Translation memory: what is a segment?

A translation memory (TM) is a combination of pieces of software that breaks down a source text into units known as ‘segments’, and builds databases of equivalent segments in different languages. A segment is the basic semantic unit of a text. Although a segment could be an entire sentence, it is more usually a small […]

A translation memory (TM) is a combination of pieces of software that breaks down a source text into units known as ‘segments’, and builds databases of equivalent segments in different languages.

A segment is the basic semantic unit of a text. Although a segment could be an entire sentence, it is more usually a small group of words: ‘the red house’, for example, or ‘eighty-three’.

Once the TM has split the text into segments, the translator goes to work, translating the segments one by one. Once a segment has been translated, the TM ‘learns’ what it means, and the next time a text is put into that TM, it will search for any segments it has already learned. The TM learns that ‘the red house’ means ‘la casa roja’ in Spanish and, the next time that it comes across ‘the red house’ in an English to Spanish translation, it automatically suggests the translation it has already seen.

This suggestion is known as a ‘candidate’. Some TMs only search for identical candidates. Other TMs will also retrieve segments which are only similar to segments in the source text. If a segment is similar but not identical to one the TM already knows, it will flag this as a ‘fuzzy match’. A fuzzy matching algorithm calculates how similar the already-translated-segment – the fuzzy match – is to the sentence in the source text, and will indicate this appropriately, typically using a colour-based code.

Having fed the source text into the TM, the translator then has various possible ways to deal with candidates, fuzzy or otherwise. In the case of an identical candidate, they will often have to do no more than check it before they click ‘accept’; a fuzzy candidate, on the other hand, generally requires a closer analysis and some adjustment before it is accepted.

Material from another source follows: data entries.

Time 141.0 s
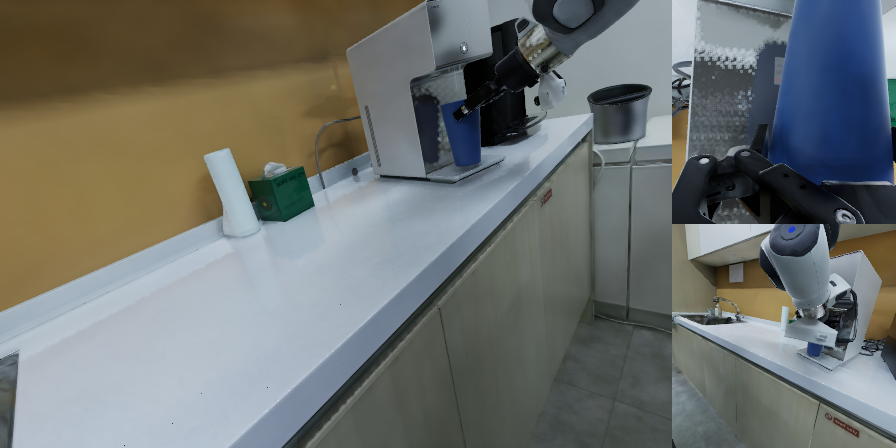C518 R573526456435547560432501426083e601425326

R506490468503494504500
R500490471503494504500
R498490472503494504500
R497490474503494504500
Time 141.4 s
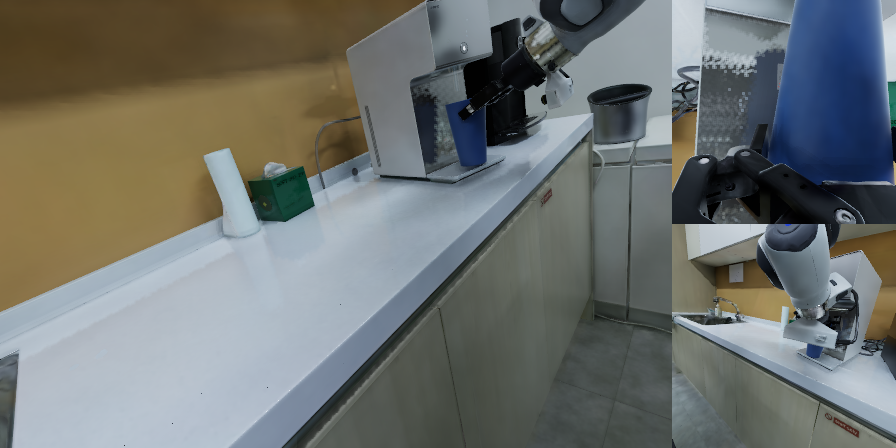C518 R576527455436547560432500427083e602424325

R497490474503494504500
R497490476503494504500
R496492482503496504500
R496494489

Let’s take an example. Imagine that the TM already recognised the segment ‘Dear Sir’; if you entered another document which contained the segment ‘Dear Sir/Madam’, it would suggest the translation that it had already learned for ‘Dear Sir’, indicating that its suggestion was a fuzzy match. The translator would then decide whether to translate the new segment entirely from scratch, or adapt the TM’s suggestion. In this case, they would probably take the fuzzy match and add the relevant extra word.

Segments which have no existing match in the TM must, of course, be translated ‘manually’. Once this has been done, the freshly-translated segment will be stored in the TM and used again in future texts, as well as later on in the text at hand. This means that if a segment or group of segments is used more than once in the same text (and the TM had not seen it previously), all the translator has to do is translate the first example of that segment, and the TM will automatically suggest the match each time it occurs later on in the same text.

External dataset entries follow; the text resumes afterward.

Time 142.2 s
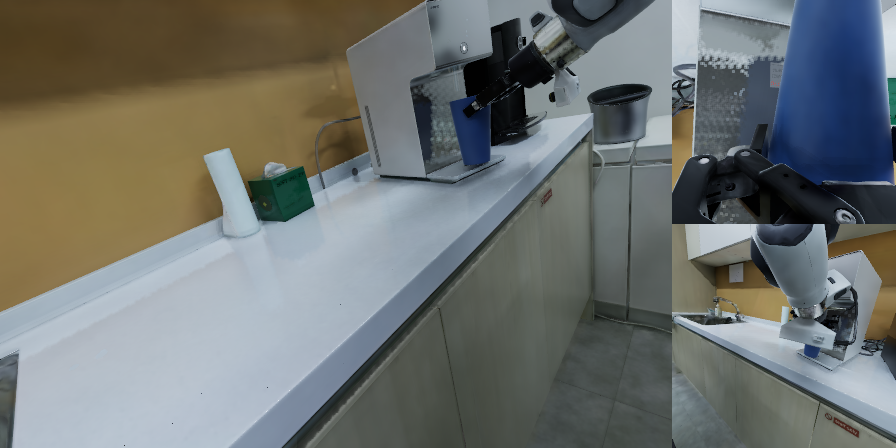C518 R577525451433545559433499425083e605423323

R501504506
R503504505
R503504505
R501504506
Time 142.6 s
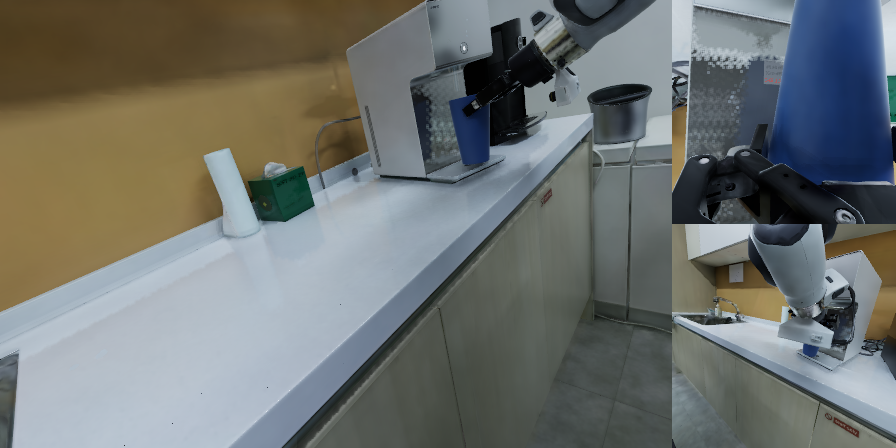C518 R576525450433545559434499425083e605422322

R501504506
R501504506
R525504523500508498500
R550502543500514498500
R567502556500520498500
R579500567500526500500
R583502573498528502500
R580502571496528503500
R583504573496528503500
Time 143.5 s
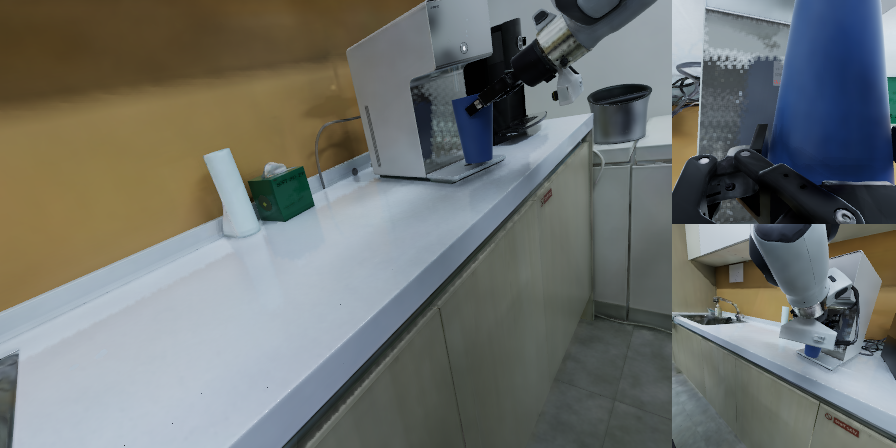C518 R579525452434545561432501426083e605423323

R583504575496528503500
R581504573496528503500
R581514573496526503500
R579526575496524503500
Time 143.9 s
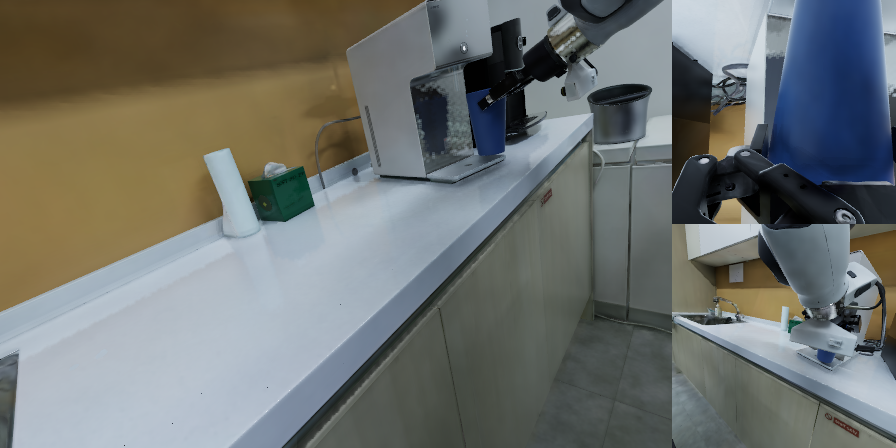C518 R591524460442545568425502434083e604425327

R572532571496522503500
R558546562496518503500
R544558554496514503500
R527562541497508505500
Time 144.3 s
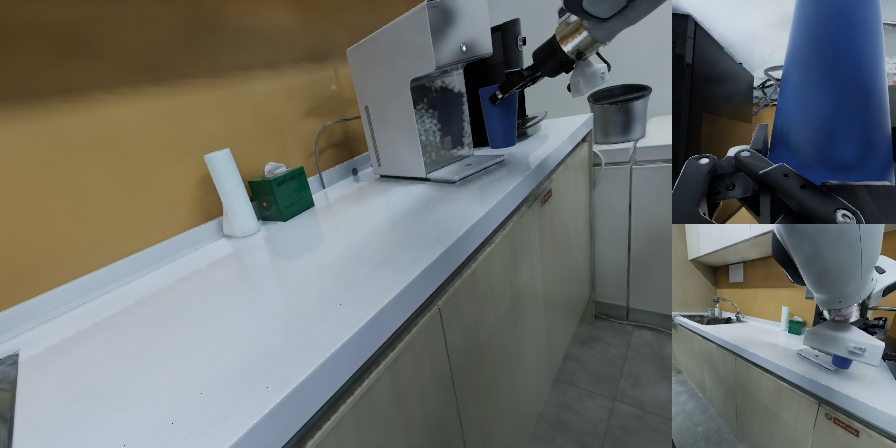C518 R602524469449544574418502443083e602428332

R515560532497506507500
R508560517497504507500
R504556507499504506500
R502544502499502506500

As part of the quality control process, and in order to ensure that mistakes are not buried inside the TM and repeated in future documents, a project manager should check the newly-translated segments before using them to update the TM.

A TM can be built for each customer that a translation agency works with regularly. This TM is used exclusively with that client’s documents, and it quickly ‘learns’ the customer’s preferences.